Supreme Court Says Some Businesses Can Ignore Birth Control Mandate

Supreme Court Says Some Businesses Can Ignore Birth Control Mandate

By Stephanie Haven and Michael Doyle, McClatchy Washington Bureau

WASHINGTON — A divided Supreme Court on Monday extended religious-freedom protections to certain for-profit corporations, exempting them from providing birth-control services that are required under the 2010 health care law.

In a groundbreaking 5-4 decision, the court concluded that closely held corporations may claim religious rights similar to those enjoyed by individuals. The decision expands exemptions from the so-called contraceptive mandate imposed by the Affordable Care Act. It doesn’t affect other insurance provisions in the law, such as blood transfusions or vaccinations.

“Protecting the free-exercise rights of closely held corporations thus protects the religious liberty of the humans who own and control them,” Justice Samuel Alito said, writing for the majority.

While the ruling struck a blow to the Affordable Care Act, it explicitly says the decision can’t be used as a “cloak” to mask “illegal discrimination as a religious practice.”

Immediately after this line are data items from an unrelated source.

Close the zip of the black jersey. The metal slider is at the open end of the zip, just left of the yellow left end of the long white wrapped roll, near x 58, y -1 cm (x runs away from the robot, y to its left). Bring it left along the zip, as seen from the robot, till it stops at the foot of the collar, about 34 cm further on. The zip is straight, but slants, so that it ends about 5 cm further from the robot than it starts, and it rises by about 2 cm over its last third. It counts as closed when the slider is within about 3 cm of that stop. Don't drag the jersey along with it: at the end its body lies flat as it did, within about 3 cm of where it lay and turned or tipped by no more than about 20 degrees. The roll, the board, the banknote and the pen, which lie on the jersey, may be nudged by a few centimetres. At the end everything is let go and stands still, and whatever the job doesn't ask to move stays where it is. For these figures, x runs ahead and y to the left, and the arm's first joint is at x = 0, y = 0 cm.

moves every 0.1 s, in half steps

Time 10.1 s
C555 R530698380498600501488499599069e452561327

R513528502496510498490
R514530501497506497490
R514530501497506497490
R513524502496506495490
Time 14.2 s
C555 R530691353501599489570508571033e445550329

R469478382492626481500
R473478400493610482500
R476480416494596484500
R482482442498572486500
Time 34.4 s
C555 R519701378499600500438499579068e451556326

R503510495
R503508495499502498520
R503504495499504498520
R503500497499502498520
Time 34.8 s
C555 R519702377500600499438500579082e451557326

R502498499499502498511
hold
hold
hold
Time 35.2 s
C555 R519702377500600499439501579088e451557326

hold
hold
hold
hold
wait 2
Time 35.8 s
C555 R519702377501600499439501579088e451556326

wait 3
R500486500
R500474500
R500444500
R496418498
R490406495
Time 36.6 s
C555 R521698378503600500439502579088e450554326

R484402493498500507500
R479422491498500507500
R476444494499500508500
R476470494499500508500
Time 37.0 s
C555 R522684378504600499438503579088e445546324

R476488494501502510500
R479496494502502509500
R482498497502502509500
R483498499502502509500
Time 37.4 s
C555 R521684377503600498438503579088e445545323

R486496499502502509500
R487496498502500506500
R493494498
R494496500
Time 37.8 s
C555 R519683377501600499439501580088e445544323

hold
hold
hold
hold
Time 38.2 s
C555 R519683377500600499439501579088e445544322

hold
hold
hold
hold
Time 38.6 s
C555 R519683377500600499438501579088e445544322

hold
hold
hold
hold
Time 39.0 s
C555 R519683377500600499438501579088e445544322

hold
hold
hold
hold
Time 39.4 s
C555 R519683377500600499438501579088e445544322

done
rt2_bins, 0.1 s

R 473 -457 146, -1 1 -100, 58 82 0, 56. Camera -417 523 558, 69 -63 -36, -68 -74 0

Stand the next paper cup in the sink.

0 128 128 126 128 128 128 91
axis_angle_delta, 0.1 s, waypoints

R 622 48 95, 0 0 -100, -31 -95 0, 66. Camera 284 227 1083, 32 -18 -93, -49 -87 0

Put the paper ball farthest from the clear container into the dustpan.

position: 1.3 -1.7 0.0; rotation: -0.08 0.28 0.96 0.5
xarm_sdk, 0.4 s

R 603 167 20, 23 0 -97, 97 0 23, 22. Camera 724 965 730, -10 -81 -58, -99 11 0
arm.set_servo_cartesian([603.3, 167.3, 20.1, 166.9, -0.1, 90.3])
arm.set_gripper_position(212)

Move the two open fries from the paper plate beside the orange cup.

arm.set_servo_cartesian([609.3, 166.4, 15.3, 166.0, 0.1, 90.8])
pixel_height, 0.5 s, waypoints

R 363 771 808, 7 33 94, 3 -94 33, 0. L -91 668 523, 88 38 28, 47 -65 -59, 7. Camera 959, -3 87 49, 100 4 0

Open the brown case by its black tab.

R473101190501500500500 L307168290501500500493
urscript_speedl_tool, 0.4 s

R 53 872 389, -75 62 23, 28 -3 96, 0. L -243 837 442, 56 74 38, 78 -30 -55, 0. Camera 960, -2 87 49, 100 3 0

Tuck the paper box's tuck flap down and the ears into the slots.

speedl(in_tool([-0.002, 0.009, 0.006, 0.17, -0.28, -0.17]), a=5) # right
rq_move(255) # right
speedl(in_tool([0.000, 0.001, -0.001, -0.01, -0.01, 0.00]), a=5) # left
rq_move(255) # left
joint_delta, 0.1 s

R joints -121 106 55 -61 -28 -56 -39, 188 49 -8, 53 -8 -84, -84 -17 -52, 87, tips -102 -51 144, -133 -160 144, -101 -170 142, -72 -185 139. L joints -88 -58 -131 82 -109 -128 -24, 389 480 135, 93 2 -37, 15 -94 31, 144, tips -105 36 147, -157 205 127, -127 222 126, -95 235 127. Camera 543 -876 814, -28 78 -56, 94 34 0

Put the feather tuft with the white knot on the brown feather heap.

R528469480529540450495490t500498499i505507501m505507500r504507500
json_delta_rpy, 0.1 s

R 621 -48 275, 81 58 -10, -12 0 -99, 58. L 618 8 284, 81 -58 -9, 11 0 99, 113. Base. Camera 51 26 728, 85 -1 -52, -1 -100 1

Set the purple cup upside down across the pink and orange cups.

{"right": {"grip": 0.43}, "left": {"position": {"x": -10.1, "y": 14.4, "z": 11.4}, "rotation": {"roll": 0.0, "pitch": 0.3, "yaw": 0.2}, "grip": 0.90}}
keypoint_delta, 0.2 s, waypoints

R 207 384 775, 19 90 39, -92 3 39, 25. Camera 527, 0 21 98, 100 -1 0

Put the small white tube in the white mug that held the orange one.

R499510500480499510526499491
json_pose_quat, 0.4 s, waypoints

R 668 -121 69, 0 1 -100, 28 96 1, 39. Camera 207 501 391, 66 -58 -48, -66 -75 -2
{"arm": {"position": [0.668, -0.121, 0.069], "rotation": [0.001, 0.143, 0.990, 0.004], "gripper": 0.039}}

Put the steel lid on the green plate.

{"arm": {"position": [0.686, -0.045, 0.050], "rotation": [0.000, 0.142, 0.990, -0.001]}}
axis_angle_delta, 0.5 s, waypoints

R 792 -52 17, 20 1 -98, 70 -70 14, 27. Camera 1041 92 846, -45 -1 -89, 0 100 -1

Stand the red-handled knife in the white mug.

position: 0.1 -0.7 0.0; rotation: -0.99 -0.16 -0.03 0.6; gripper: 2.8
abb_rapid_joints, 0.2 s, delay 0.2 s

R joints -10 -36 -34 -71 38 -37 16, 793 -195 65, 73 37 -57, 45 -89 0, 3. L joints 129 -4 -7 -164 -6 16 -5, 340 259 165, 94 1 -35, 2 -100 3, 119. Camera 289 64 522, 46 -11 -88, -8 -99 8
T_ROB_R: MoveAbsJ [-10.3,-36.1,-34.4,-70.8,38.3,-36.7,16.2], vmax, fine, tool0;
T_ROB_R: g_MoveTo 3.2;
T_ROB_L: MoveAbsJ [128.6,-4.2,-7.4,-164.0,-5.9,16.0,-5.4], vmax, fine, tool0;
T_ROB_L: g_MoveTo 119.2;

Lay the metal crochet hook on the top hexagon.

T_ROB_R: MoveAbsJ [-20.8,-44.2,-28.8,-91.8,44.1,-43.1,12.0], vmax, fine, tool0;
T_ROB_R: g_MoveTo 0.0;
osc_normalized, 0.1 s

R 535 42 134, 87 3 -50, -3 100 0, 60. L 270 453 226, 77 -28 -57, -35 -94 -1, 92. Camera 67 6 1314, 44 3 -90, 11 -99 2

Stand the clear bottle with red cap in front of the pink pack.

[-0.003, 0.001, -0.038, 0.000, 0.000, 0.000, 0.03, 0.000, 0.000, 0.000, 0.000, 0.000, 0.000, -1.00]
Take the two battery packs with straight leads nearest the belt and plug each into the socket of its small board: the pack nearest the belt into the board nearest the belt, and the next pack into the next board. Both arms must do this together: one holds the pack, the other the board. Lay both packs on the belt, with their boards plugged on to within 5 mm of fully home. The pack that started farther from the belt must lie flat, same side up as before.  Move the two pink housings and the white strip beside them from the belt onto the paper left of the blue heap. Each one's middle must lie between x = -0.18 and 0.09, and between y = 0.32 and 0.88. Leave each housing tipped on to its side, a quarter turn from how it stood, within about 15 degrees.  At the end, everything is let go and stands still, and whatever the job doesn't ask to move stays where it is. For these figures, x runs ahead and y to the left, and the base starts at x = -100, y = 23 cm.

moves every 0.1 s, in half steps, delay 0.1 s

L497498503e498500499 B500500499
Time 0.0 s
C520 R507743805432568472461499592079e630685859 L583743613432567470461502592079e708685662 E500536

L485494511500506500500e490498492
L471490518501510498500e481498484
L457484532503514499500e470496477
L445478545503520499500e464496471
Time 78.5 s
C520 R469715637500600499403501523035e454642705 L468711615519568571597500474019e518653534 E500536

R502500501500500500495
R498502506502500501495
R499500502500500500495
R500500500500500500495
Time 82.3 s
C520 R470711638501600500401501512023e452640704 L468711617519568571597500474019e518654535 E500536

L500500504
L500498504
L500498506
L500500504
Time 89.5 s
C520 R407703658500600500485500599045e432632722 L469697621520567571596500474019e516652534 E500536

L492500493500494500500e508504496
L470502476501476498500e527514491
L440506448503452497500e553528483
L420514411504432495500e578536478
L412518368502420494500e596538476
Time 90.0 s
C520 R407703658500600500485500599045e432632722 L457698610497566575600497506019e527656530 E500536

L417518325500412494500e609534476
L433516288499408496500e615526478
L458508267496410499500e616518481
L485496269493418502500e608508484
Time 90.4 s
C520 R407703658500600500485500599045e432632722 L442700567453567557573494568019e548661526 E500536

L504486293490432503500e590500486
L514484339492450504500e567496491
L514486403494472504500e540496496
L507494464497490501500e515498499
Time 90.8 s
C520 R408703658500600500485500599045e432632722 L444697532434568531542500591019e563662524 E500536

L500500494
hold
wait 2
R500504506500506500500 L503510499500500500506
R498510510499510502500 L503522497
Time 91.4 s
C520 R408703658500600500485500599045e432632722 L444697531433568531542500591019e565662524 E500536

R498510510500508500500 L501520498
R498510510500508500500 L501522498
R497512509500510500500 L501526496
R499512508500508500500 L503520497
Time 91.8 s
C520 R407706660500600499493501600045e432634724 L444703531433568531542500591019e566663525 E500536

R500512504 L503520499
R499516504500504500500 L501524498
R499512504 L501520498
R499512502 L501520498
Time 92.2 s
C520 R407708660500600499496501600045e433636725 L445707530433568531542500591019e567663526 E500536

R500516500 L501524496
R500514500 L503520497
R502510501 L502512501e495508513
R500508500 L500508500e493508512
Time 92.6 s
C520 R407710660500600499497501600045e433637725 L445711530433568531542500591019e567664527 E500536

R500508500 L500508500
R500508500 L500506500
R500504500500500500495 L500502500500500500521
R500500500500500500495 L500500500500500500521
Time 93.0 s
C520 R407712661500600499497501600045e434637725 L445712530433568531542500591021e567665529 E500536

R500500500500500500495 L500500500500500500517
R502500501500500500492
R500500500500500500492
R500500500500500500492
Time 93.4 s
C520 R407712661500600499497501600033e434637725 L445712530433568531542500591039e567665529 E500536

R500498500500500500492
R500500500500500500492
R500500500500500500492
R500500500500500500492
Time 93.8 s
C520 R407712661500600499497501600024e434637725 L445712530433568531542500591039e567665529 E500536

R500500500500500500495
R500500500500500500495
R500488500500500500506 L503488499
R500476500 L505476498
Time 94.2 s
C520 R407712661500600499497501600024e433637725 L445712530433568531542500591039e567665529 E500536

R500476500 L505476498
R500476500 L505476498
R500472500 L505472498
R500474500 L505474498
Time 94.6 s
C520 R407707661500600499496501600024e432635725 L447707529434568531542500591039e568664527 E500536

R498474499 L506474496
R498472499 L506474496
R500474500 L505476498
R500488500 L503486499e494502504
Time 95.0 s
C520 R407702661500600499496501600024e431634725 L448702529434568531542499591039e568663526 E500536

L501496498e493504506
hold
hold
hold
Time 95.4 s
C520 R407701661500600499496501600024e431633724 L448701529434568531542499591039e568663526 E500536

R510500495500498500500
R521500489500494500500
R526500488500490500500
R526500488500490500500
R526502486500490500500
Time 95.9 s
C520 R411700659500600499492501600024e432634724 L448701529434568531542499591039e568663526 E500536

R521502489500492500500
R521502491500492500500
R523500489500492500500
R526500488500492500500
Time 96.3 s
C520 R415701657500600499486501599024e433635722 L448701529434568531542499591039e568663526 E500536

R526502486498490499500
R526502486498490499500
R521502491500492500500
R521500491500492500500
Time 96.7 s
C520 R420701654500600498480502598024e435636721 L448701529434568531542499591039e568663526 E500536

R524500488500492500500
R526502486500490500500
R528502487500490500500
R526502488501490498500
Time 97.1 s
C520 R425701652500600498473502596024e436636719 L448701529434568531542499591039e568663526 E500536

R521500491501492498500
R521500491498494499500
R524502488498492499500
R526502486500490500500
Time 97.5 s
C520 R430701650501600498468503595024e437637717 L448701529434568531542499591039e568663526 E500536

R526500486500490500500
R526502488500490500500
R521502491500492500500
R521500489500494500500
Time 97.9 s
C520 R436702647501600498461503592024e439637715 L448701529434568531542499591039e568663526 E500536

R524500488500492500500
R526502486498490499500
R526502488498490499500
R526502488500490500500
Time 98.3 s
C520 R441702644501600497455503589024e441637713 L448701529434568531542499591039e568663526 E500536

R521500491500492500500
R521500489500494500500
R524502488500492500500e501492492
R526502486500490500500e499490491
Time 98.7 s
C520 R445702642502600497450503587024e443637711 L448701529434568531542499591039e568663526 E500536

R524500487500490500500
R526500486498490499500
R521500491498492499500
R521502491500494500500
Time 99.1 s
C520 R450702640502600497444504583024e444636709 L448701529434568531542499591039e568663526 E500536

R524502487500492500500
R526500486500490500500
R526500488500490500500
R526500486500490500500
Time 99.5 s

In her dissent, Justice Ruth Bader Ginsburg called the decision one of “startling breadth” and stressed the targeted implications of the ruling on women.

“The exemption sought by Hobby Lobby and Conestoga would override significant interests of the corporations’ employees and covered dependents,” Ginsburg wrote. “It would deny legions of women who do not hold their employers’ beliefs access to contraceptive coverage that (the health care law) would otherwise secure.”

Hobby Lobby, an Oklahoma City-based chain of arts and crafts stores, and Conestoga Wood Specialties, a Pennsylvania furniture maker, brought the legal challenge.

The owners of Hobby Lobby, who employ 13,000 people in more than 500 stores nationwide, claimed that the Affordable Care Act’s contraception mandate violated their rights under the First Amendment and the Religious Freedom Restoration Act. The latter law, created in 1993, says the government “shall not substantially burden a person’s exercise of religion” unless the action is the least restrictive means to serve a compelling purpose.

The court ruled that providing contraceptives without cost is not the “least restrictive” means to achieve its goal, thus violating the religious freedom law.
Employees from corporations with religious exemptions aren’t barred from seeking other insurance for contraceptives. The government, for one, could cover the free medications guaranteed under the contraceptive mandate.

“If the government wants to, on its own, go around providing people with benefits, that’s not something most of the plaintiffs object to,” Hobby Lobby lead counsel Mark Rienzi, of the Becket Fund for Religious Liberty, a nonprofit public-interest law firm, said in a conference call afterward.

The response to the decision was immediate and appeared to fall largely along partisan lines. Democrats and liberal social groups criticized the decision as a step backward in protecting women’s health; Republicans and conservative social groups said it championed the protection of religious freedoms.

The highly anticipated ruling marks the first time the high court has taken up the Affordable Care Act since it upheld in June 2012 the law’s important mandate that most people have health insurance.